2 days ago
Vending machines at the University of Waterloo violated privacy act
Ontario's privacy watchdog has ruled vending machines on campus at the University of Waterloo violated the Freedom of Information and Protection of Privacy Act.
Students lodged a formal complaint with the Office of the Information and Privacy Commissioner of Ontario (IPC) in Feb. 2024 after the 'smart' vending machines were installed by a third-party provider. They claimed the machines were using facial recognition technology to collect images without consent or notice.
The students said they were alarmed when one of the machines, located in the Modern Languages building, malfunctioned and displayed an error message reading, ' – Application Error.'
'We wouldn't have known if it weren't for the application error.

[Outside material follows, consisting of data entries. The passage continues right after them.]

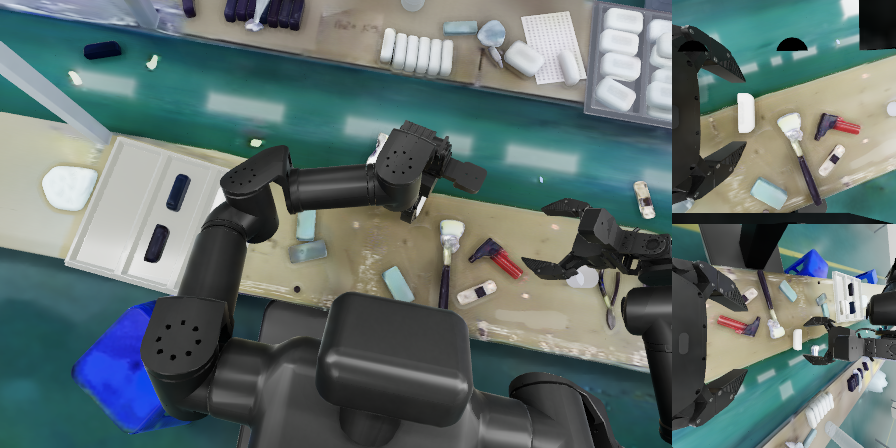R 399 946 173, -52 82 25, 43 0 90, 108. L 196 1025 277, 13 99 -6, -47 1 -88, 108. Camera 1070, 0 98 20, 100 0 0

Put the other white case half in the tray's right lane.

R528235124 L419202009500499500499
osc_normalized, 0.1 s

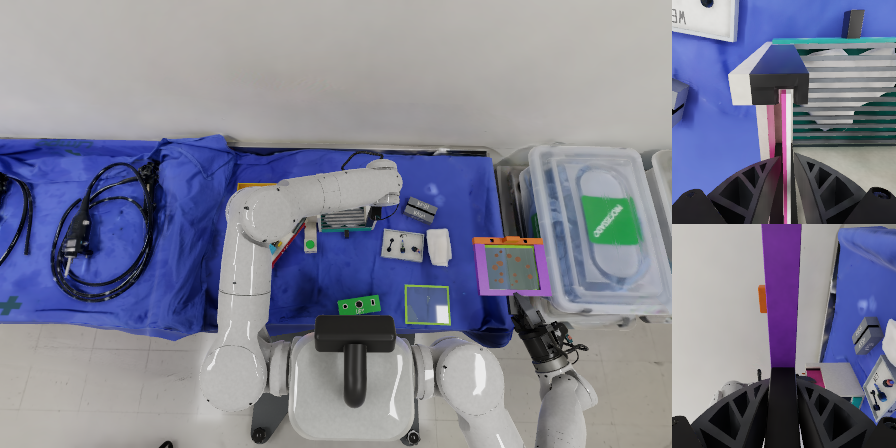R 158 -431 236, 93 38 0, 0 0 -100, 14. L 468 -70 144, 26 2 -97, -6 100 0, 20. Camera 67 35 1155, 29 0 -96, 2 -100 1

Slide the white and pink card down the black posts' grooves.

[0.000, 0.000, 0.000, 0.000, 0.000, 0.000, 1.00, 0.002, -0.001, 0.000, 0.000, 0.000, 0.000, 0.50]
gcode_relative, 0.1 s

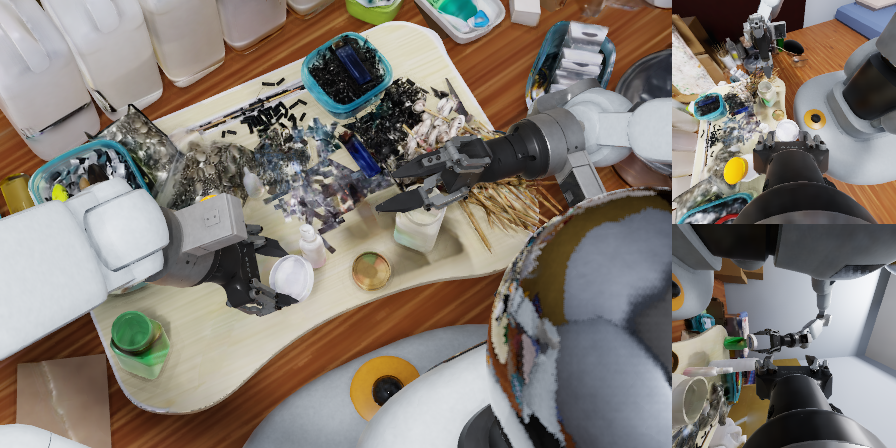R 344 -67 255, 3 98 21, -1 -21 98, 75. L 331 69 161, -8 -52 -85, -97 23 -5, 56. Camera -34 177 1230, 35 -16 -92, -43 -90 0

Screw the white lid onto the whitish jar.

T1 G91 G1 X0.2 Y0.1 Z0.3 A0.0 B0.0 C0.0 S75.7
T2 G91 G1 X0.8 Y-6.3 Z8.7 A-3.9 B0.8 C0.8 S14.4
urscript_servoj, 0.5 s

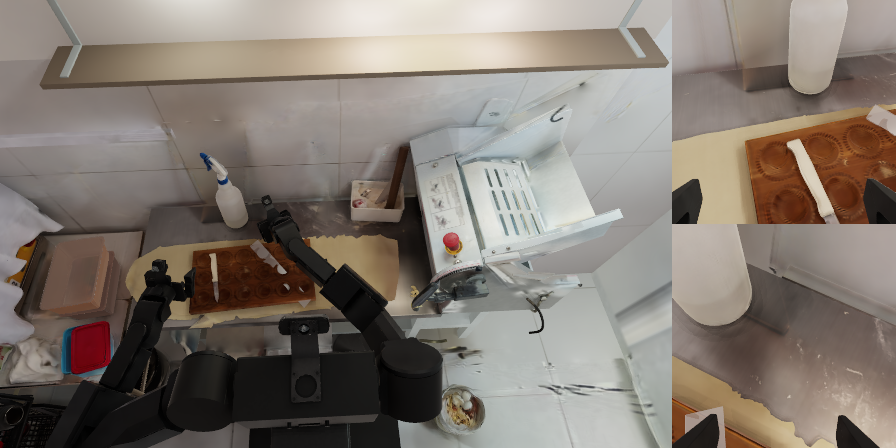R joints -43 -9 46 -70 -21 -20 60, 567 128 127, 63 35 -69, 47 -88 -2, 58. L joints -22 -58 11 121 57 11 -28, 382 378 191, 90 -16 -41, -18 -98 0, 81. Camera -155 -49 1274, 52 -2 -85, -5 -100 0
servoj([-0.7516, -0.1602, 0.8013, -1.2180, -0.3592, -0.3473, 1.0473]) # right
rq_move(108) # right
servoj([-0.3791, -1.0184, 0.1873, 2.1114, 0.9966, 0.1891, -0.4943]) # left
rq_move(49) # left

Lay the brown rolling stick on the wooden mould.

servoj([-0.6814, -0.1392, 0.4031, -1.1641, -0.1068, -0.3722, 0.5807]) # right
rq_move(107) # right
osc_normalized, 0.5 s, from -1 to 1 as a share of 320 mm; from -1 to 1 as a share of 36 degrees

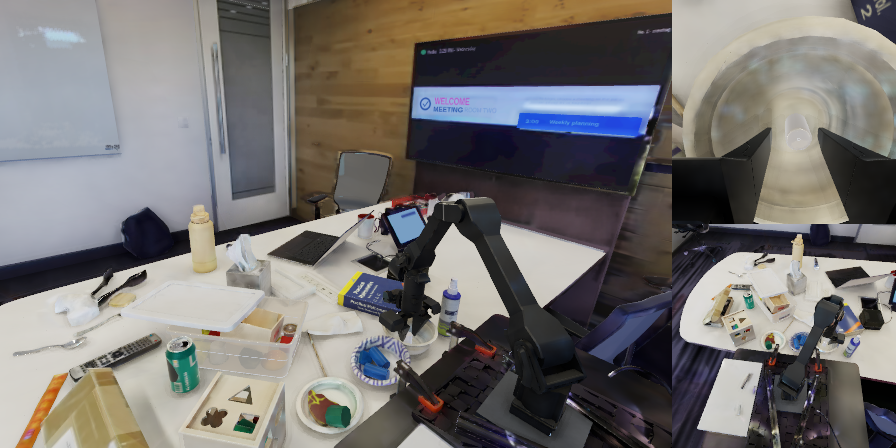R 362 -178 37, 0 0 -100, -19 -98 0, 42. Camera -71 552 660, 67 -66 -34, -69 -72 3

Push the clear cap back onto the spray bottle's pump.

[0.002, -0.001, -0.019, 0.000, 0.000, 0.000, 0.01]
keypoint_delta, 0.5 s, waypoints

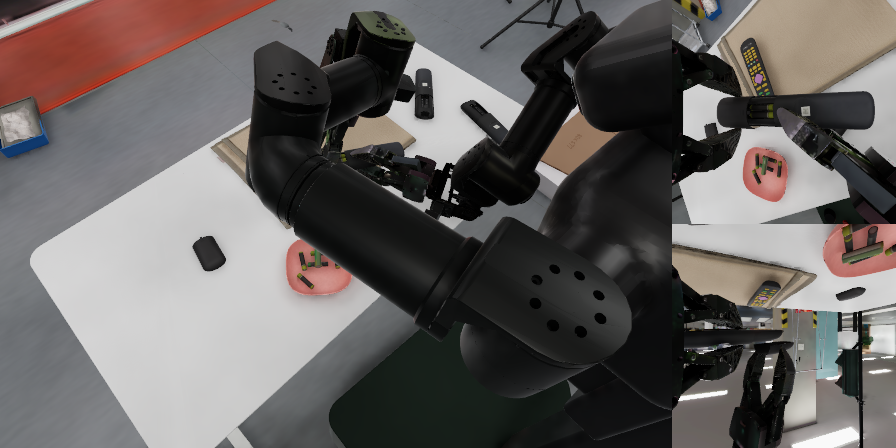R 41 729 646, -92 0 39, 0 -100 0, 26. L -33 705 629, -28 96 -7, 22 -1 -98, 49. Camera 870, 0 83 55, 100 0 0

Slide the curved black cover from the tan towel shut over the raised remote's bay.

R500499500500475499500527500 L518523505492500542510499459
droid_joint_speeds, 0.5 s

There's no warning here,' said River Stanley, a fourth-year student at UW, who investigated the machines for an article in the university publication, mathNEWS.

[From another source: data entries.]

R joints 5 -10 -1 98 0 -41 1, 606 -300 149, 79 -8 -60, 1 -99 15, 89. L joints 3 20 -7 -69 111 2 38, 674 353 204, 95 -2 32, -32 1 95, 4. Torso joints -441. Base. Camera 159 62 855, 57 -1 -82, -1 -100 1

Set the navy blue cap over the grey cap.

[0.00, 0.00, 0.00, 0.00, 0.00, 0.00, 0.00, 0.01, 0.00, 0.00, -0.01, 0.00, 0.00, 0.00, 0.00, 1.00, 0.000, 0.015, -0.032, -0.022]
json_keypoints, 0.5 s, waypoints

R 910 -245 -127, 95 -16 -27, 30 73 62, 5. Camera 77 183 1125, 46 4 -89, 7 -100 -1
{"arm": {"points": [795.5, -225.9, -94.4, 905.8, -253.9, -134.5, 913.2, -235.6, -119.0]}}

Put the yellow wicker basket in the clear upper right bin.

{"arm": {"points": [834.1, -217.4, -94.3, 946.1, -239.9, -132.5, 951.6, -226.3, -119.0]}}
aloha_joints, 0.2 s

Stanley told CTV News students then started putting sticky tack, chewing gum, or Post It Notes over the machines' sensors.
vending machine facial recognition
Fourth-year University of Waterloo student River Stanley explains where students have been trying to cover a hole on a vending machine that they believe houses a camera. (Colton Wiens/CTV Kitchener)
The investigation
An IPC investigator learned the university had signed an agreement with the company that owns the machines, Adaria, in Oct. 2023. Adaria was to provide 29 vending machines and be responsible for maintaining, monitoring and stocking them. They were installed in Dec. 2023 and removed from campus in Feb. 2024 when the school learned of the privacy concerns.
The university said Adaria either purchased or leased the machines from candy maker MARS and MARS contracted Invenda to build and supply the machines.
The school told the IPC it had no knowledge that facial detection technology was being used to collect demographic data.
According to an IPC report, when a sale was made, the machine would record a timestamp, the item purchased and demographic data, including facial detection. The technology would then estimate the buyer's gender and age range.
'There was no dispute that the IVMs [Intelligent Vending Machines] captured video images of individuals' faces on the university's campus,' the report read. 'However, the university argued that the resolution of the optical sensor in the IVMs was too low for the device to be considered a camera or create identifiable images of individuals.'
The IPC said an investigator deemed the images were of 'photographic quality' but noted those images were held for milliseconds before they were converted into abstract grayscale images and then into numeric descriptors describing the demographic data.
'Our investigation into this matter has found no evidence to suggest that personal information, beyond the initial temporary capture of facial images, was retained and further used by these vendors,' the report said.
vending machine facial recognition
A vending machine at University of Waterloo displays a facial recognition app error. (Reddit)
Did the university know?
The IPC report noted the agreement between the University of Waterloo and the vending machine company contained 'all the appropriate standard clauses necessary to protect personal information.'
It also determined the university was not aware the machines had facial detection technology that was collecting personal information and had not asked for vending machines with that capability.
However, Adaria's proposal did mention a collaboration with MARS to test new product innovations, including MARS Intelligent Vending Machines.
The investigators stated that, although the university had reasonable contractual measures in place, it failed to carry out the necessary due diligence that would have uncovered the potential privacy concerns.
Report recommendations
The IPC report concluded with two recommendations: the university should review its privacy policies to ensure any future collection of personal information complies with the Freedom of Information and Protection of Privacy Act, and the university should ensure it carries out all necessary due diligence to identify, assess and mitigate any potential risks to personal information when entering into new agreements with third-party providers.